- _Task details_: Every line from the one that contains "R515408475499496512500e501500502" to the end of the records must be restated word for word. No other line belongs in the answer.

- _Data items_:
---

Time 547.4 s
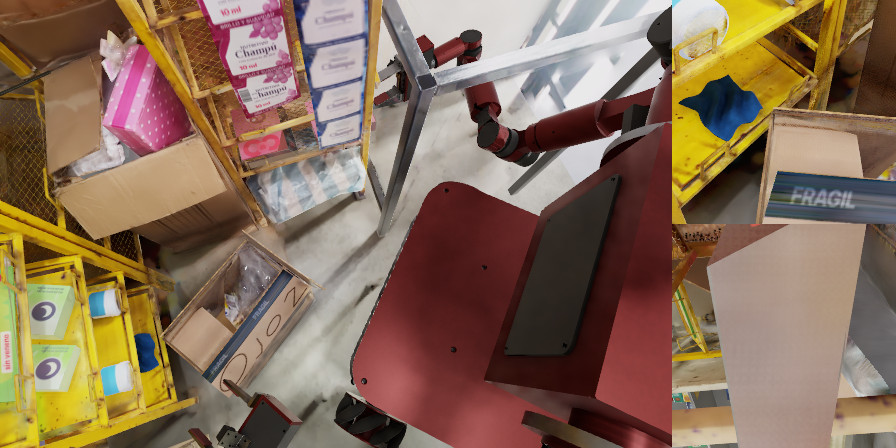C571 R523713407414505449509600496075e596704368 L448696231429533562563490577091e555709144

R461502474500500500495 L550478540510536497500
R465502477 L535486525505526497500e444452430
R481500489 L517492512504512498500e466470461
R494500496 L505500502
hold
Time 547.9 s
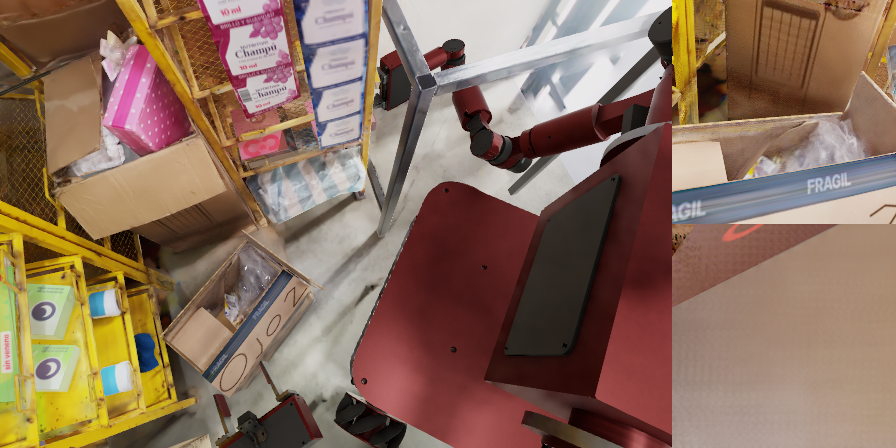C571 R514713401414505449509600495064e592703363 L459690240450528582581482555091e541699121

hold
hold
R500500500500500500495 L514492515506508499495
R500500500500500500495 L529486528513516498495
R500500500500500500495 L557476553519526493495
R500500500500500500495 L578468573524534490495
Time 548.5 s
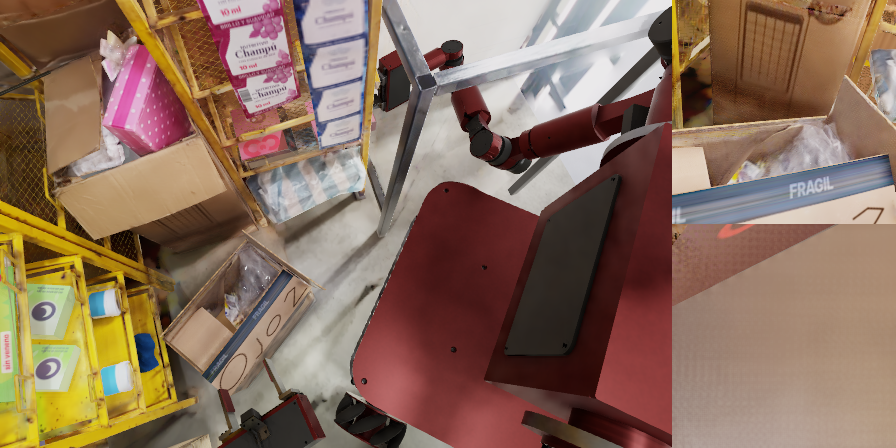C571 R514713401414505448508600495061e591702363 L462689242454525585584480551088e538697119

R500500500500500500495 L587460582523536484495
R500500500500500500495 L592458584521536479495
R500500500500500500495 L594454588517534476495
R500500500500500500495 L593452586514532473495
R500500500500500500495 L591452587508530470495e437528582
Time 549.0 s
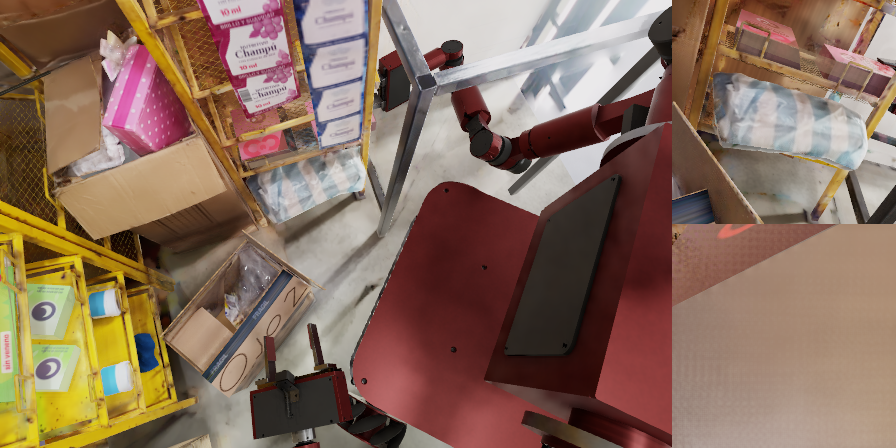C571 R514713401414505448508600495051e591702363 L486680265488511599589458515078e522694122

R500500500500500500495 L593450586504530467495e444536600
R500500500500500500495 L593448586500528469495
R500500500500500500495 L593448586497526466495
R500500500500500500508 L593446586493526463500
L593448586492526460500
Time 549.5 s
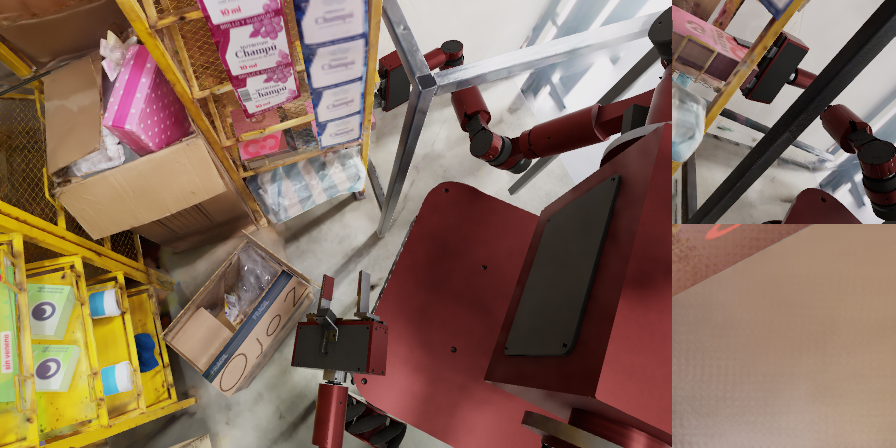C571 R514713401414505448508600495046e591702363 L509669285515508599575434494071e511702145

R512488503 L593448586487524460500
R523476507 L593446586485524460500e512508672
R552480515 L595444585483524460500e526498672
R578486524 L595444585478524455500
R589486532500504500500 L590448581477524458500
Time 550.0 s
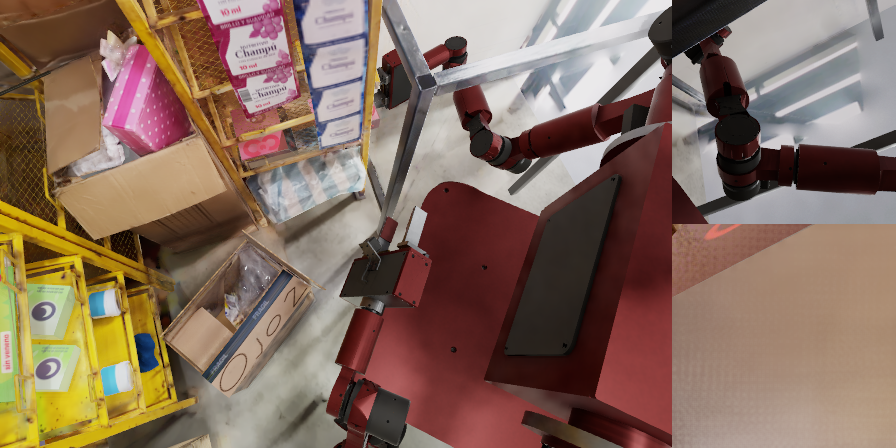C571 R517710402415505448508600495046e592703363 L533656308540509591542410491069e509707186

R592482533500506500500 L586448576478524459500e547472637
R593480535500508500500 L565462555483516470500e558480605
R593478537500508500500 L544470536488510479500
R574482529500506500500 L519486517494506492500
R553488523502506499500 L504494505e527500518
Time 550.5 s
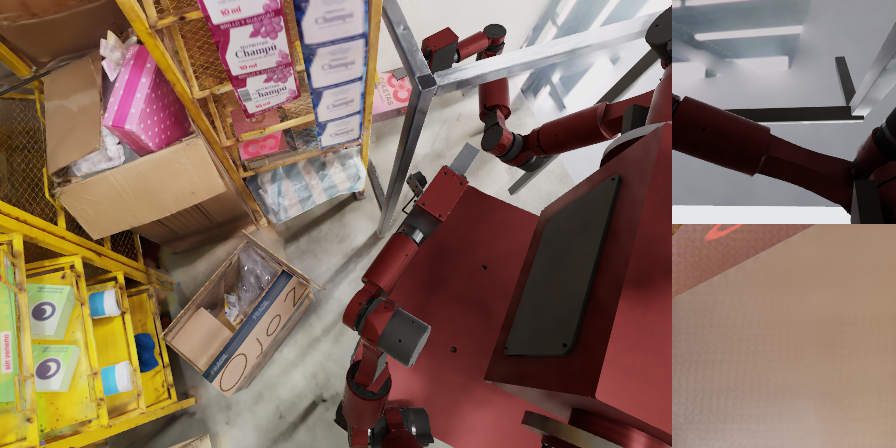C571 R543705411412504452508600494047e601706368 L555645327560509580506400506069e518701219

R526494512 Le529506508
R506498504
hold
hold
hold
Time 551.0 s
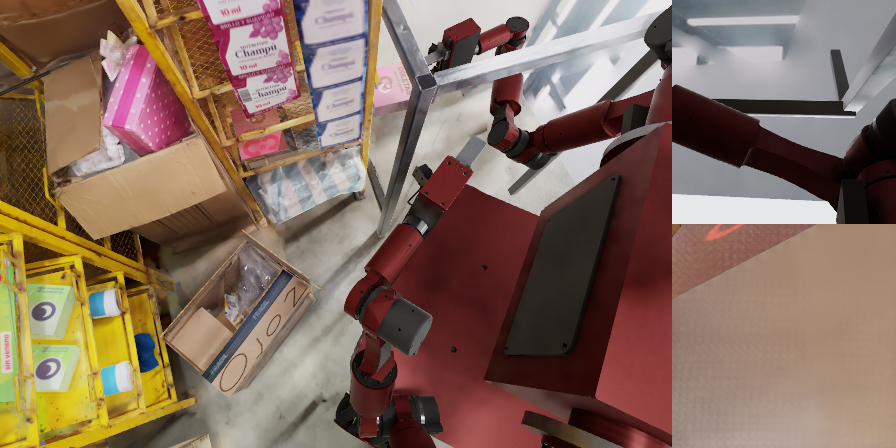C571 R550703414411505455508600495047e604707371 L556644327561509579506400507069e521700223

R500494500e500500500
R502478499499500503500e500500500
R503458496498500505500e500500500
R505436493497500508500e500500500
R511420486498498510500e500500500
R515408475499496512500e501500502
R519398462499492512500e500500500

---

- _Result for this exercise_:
R515408475499496512500e501500502
R519398462499492512500e500500500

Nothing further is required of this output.